Azure Virtual Desktop
The presented resiliency recommendations in this guidance include Azure Virtual Desktop and associated resources and settings.
Summary of Recommendations
Recommendations Details
AVD-1 - Use Private link when connecting to File Share or Key Vault
Category: Access & Security
Impact: Medium
Guidance
Private Link is available for other Azure services that work in conjunction with Azure Virtual Desktop, such as Azure Files and Key Vault. From a resiliency standpoint, we recommending implementing private endpoints for these services to reduce exposure to potential internet-related issues such as latency, packet loss, and/or downtime. This can lead to more reliable communication between AVD and dependent services.
Resources
Resource Graph Query
// under-development
AVD-2 - Monitor Service Health and Resource Health of AVD
Category: Monitoring
Impact: High
Guidance
Use Service Health to stay informed about the health of the Azure services and regions that you use to insure their availability. Set up Service Health alerts so that you stay aware of service issues, planned maintenance, or other changes that might affect your Azure Virtual Desktop resources. Use Resource Health to monitor your VMs and storage solutions.
Resources
Resource Graph Query
// under-development
AVD-4 - Deploy Domain Controllers and DNS Servers in Azure Virtual Network Across Availability Zones
Category: Availability
Impact: High
Guidance
When using an AD DS identity solution with AVD, it is recommended to deploy domain controllers and DNS servers on Azure virtual machines across availability zones. This improves the environment’s reliability by removing a dependency on an on-premises service and improves performance by creating a shorter path for user authentication.

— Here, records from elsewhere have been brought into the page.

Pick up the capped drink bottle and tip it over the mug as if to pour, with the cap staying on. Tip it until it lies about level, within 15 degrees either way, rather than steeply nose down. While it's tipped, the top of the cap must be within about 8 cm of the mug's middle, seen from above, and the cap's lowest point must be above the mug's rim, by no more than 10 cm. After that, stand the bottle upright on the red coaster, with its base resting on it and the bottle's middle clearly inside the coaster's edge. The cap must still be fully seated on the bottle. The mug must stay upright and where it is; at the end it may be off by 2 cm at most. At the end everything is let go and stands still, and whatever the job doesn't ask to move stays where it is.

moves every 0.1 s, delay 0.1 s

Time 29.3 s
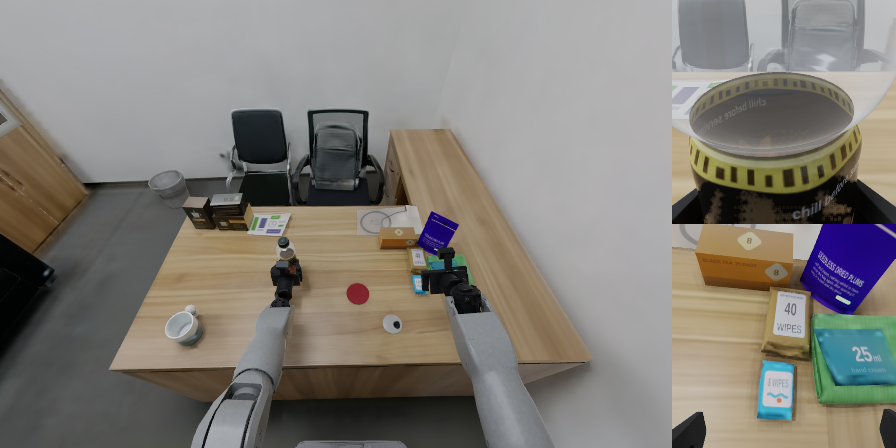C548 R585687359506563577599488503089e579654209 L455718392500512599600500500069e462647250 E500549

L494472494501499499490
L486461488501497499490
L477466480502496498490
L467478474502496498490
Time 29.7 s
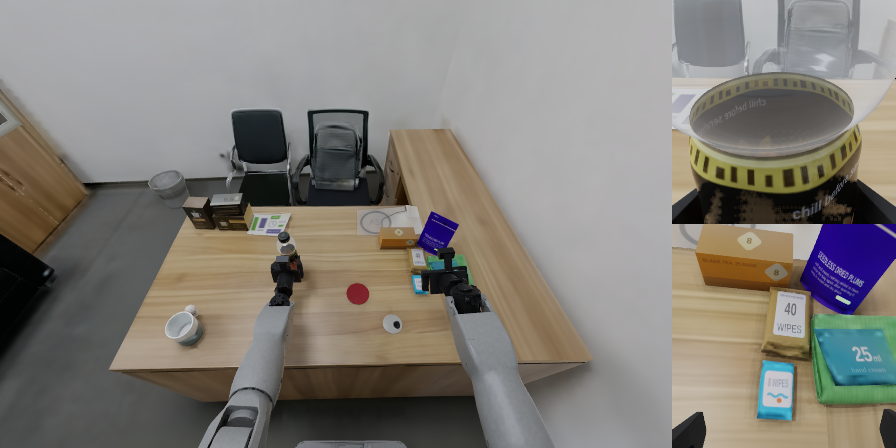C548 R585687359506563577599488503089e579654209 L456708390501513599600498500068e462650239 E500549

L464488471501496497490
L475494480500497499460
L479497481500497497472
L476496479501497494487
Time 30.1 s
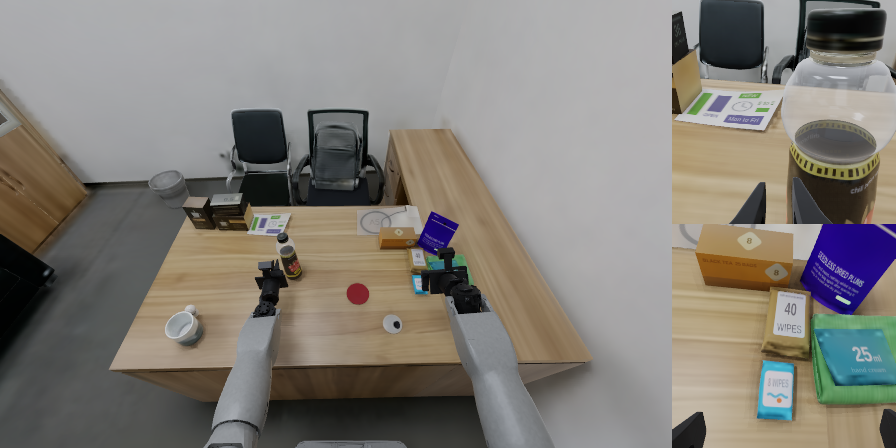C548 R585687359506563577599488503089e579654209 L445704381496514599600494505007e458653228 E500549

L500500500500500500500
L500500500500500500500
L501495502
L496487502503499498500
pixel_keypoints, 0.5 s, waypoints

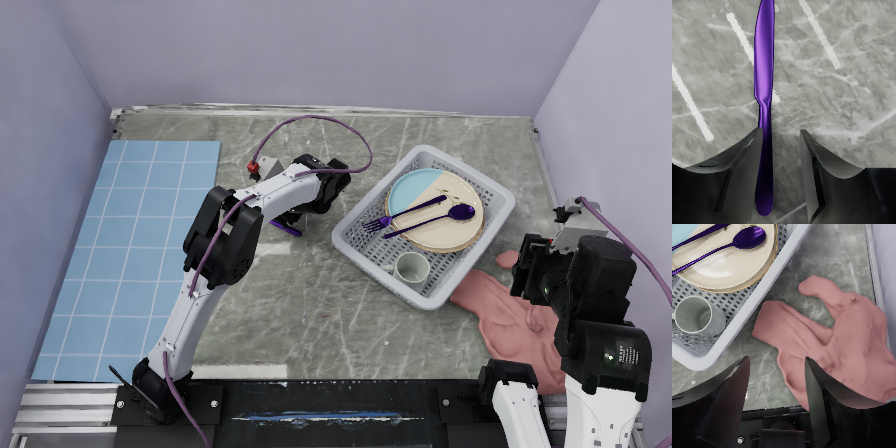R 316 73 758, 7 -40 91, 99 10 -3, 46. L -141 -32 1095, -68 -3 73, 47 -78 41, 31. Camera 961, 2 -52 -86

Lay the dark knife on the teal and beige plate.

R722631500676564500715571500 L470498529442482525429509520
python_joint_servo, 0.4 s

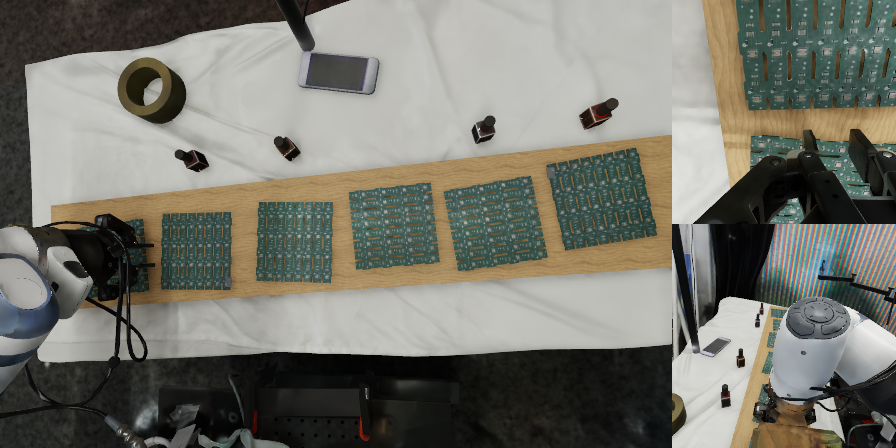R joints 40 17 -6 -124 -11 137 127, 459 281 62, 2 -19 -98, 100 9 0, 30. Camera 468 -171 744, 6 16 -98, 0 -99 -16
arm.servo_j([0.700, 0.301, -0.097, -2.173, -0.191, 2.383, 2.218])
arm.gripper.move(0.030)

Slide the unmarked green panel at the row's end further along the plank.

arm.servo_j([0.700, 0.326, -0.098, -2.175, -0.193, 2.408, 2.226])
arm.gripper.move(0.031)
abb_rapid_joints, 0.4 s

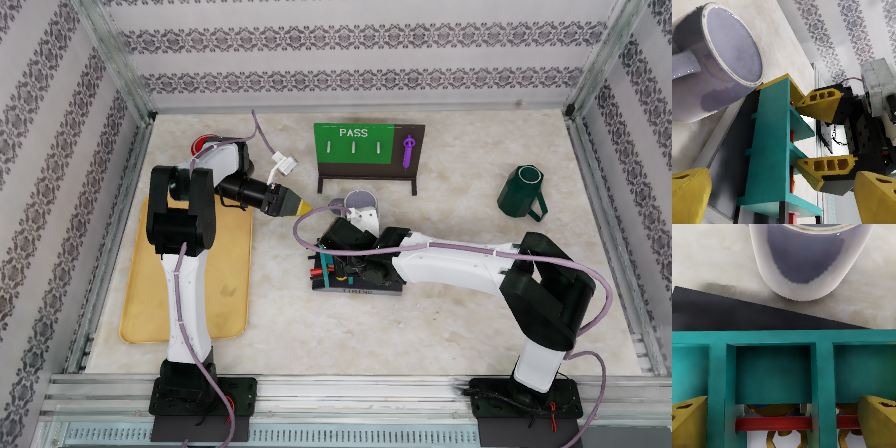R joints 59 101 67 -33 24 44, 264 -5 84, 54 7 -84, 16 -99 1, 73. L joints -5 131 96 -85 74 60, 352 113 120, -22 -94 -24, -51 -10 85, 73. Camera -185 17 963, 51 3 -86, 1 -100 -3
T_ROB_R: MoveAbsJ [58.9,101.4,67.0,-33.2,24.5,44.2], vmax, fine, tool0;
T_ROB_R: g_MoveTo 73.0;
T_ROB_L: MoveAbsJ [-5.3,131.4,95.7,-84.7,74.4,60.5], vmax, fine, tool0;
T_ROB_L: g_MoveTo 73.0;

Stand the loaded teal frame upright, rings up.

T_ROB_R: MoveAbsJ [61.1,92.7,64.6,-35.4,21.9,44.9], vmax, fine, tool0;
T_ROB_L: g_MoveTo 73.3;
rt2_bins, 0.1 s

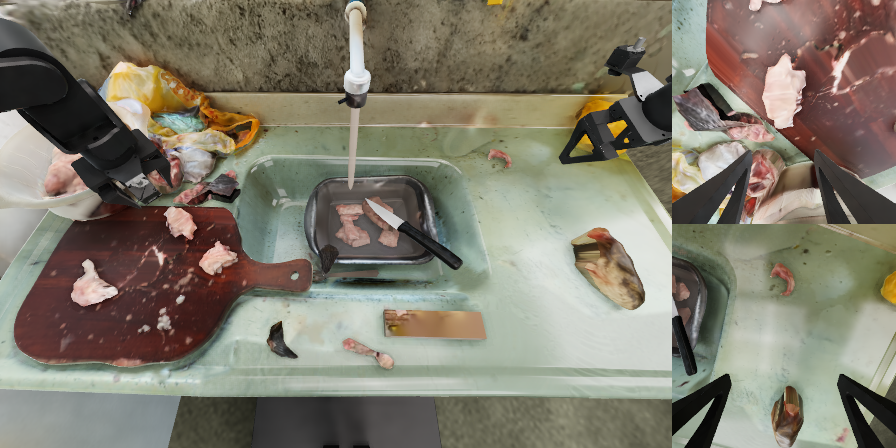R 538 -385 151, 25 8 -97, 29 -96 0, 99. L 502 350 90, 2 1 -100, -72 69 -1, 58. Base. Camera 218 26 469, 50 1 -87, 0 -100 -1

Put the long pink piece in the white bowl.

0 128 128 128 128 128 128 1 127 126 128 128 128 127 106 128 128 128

This recommendation is not relevant when you are utilizing Microsoft Entra as the identity provider.
Resources
Resource Graph Query
// cannot-be-validated-with-arg
AVD-5 - Implement RDP Shortpath for Public or Managed Networks
Category: Networking
Impact: Medium
Guidance
It is recommended to enable RDP Shortpath for AVD. RDP Shortpath is a feature of Azure Virtual Desktop that establishes a direct UDP-based transport between a supported Windows Remote Desktop client and session host. By default, Remote Desktop Protocol (RDP) tries to establish connection using UDP and uses a TCP-based reverse connect transport as a fallback connection mechanism. TCP-based reverse connect transport provides the best compatibility with various networking configurations and has a high success rate for establishing RDP connections. UDP-based transport offers better connection reliability and more consistent latency.
Resources
Resource Graph Query
// under-development
AVD-6 - Implement a Multi-Region BCDR Plan
Category: Disaster Recovery
Impact: Medium
Guidance
It is recommended to adopt a multi-region deployment (active-active) for AVD. Each region should contain at least identity, name resolution, AVD management resources, and session hosts in case of a primary region outage.
Resources
Resource Graph Query
// under-development
AVD-7 - Store Golden Image Redundantly for Disaster Recovery
Category: Disaster Recovery
Impact: Low
Guidance
If a full BCDR strategy is not in place, consider using zone-redundant storage to store golden images across availability zones. Having the image available will allow for faster recovery in case of zonal or regional outage.
Resources
Resource Graph Query
// under-development
AVD-8 - Capacity Planning for AVD Resources
Category: Disaster Recovery
Impact: Low
Guidance
Monitor and plan for subscription limits and API throttling limits. Closely monitor your Azure Virtual Desktop deployments, and keep track of resource usage within your subscription. By proactively monitoring capacity, you can identify potential challenges early on, and you can take suitable actions to avoid reaching limits. Consider scaling across multiple subscriptions if further scaling is required, or work with Azure support to adjust limits based on your business requirements. To handle a large number of users, consider scaling horizontally by creating multiple host pools.
Resources
Resource Graph Query
// under-development
AVD-9 - Ensure that FSLogix Storage Account is Redundant
Category: Availability
Impact: Medium
Guidance
It is important to ensure the redundancy of our user profiles when using FSLogix. When using FSLogix with AVD, it is deployed on a file share in a storage account. Data in an Azure Storage account is always replicated three times in the primary region. Below are the options for how your data is replicated in the primary or paired region: LRS for least expensive replication (not recommended for apps with high availability and durability).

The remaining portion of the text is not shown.